Can you give an example of when language semantics are so different from Rust that it would be difficult to do this kind of thing? When I wrote this article, I was thinking major languages: Javascript, Java, Matlab, etc. and to my mind they all are suitable for compiling to Rust. Granted, I don't know the Java specification or its internals, I'm not claiming right now that everything specified by the JVM can definitely get ported to Rust, but moreso the general ideas behind the languages.

Rust has a unique design that would be rather difficult to map other languages efficiently to, unless you simply used it as as complicated assembly language, in which case why not just use LLVM?

Most obviously you cannot map Javascript or Java methods or variables directly to Rust because these languages don't have anything like the borrow checker. You could come up with a way to work around that, but then why target Rust at all?

I think there's a deeper problem with your proposal though, which is - why? I know you try and answer that in the article but I found it unconvincing. The JVM was explicitly designed to solve the problem you're trying to solve, as you clearly know, so a good starting point would be to much more thoroughly analyse why you aren't satisfied with it.
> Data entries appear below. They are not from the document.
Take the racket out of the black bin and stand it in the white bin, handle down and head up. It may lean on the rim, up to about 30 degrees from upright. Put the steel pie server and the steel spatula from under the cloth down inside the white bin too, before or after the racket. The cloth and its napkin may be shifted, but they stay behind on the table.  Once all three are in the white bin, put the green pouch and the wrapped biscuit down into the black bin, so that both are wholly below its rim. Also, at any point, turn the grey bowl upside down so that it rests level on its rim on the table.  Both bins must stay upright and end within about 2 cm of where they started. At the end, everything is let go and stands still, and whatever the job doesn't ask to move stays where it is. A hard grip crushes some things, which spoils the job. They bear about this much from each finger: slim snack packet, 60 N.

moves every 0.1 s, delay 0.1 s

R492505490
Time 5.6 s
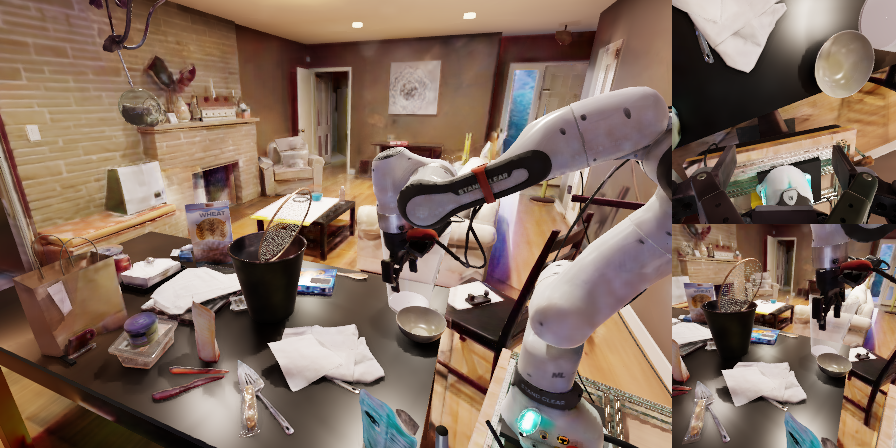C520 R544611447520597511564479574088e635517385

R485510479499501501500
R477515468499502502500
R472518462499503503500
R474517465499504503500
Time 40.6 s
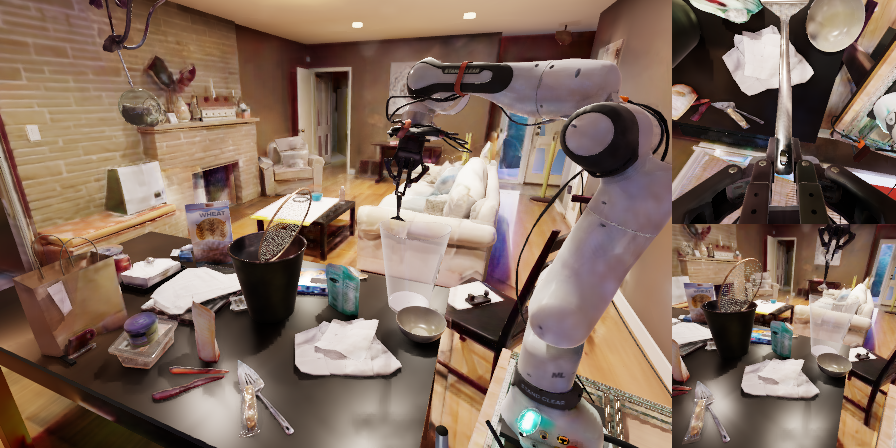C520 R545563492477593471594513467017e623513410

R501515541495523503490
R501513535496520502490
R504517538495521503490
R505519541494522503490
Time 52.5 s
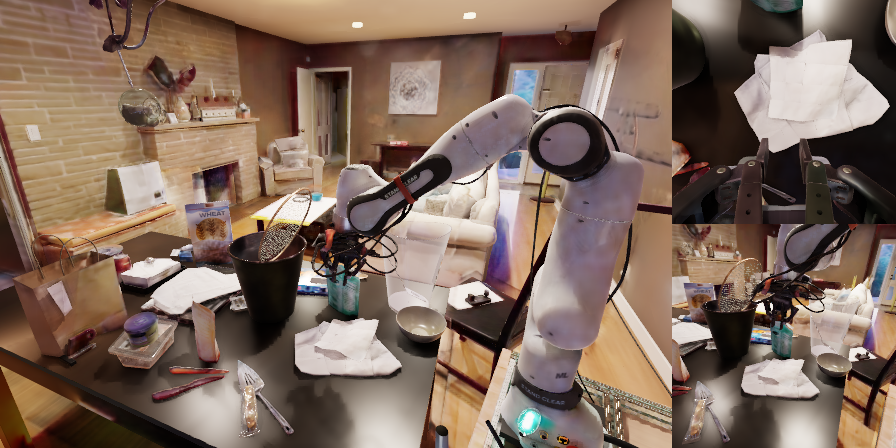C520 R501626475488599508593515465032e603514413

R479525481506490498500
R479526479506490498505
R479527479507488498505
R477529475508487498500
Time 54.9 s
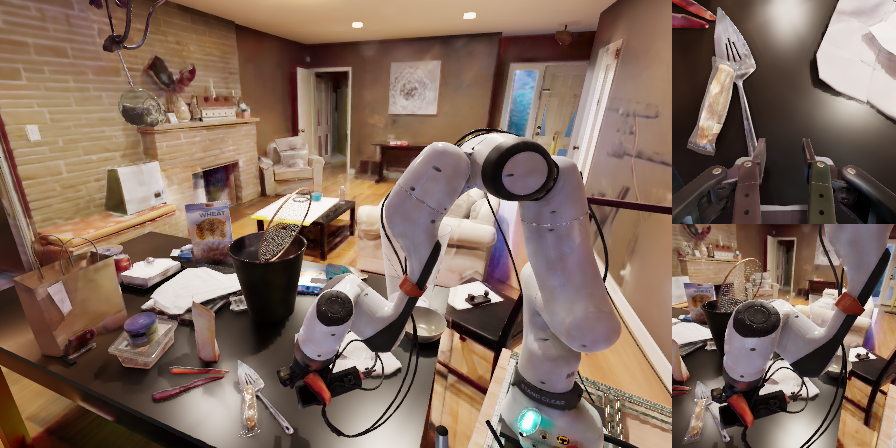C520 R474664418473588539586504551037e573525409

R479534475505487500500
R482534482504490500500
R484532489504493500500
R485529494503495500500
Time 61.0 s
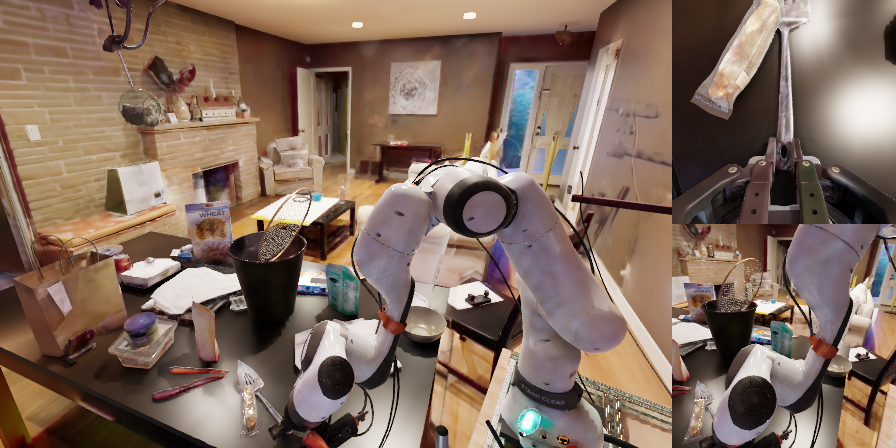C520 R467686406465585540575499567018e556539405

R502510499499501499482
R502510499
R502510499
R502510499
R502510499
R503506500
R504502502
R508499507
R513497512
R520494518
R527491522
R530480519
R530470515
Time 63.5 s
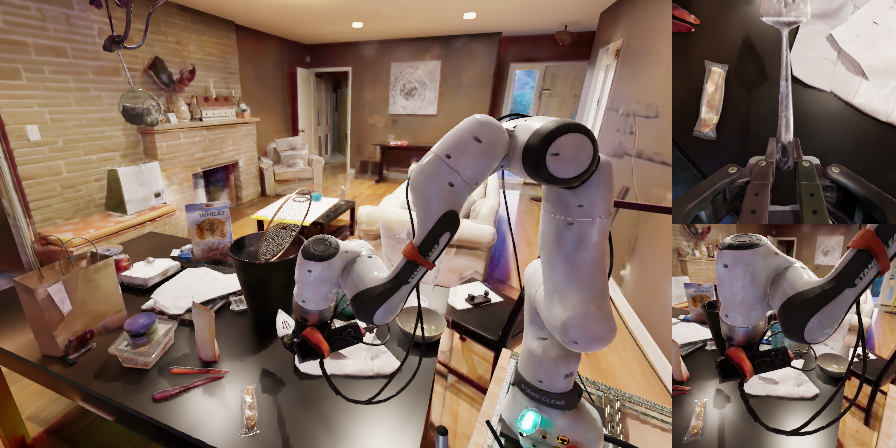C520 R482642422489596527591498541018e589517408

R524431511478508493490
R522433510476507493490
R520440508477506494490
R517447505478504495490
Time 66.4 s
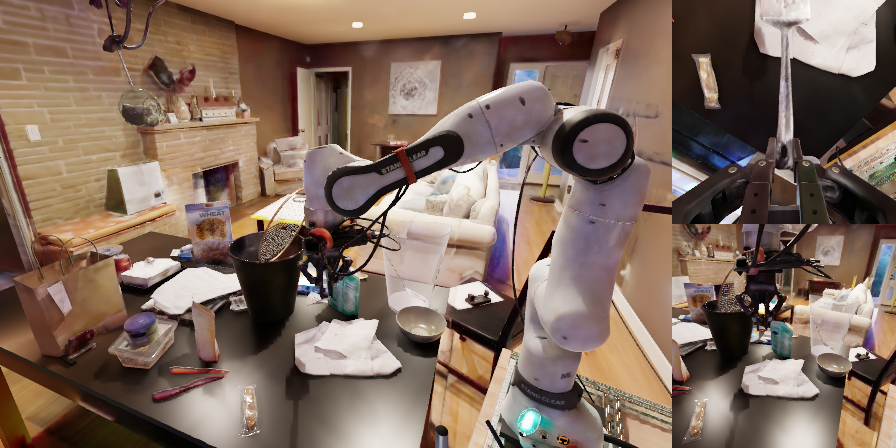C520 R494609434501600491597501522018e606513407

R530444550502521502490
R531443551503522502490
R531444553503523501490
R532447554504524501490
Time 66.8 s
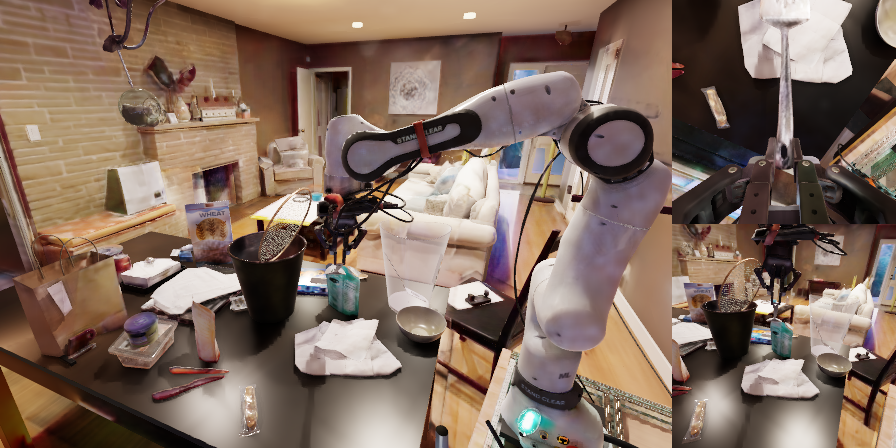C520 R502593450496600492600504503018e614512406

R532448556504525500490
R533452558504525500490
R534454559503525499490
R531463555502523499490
You say you have to "shoulder the runtime overhead of a garbage collector" but then name lots of languages you want to compile to Rust, all of which assume and require the presence of a garbage collector. Then later you talk about needing a good GC written in Rust. Well ... why? If you're gonna have to provide a GC anyway for practically every modern language, then the runtime overhead of this will be paid no matter what.

Having studied the JVM quite extensively, I don't see much in it that's obviously wrong or could be done wildly better, but I see a lot that's done right. If you re-walk that path, you will probably end up reinventing the wheel.

> Rust has a unique design that would be rather difficult to map other languages efficiently to...

With regards to efficiency, a "unique design" is of little direct consequence; we are always mapping from one very different language to another, since assembly bears ultimately little resemblance to Java or Ruby or Haskell.

A language can be a bad compile target but that has more to do with runtime restrictions. For example, it's hard to build command line tools that start quickly if you target the JVM. Compacting GC can make interop with other languages hard (since objects get moved around). But Rust doesn't come with abstractions or an execution model that are any more heavy weight than C++ (which is no way a bad language for implementing interpreters or compilers, and has even served as a compile target on occasion); in fact it is a more conservative extension of C than C++ is.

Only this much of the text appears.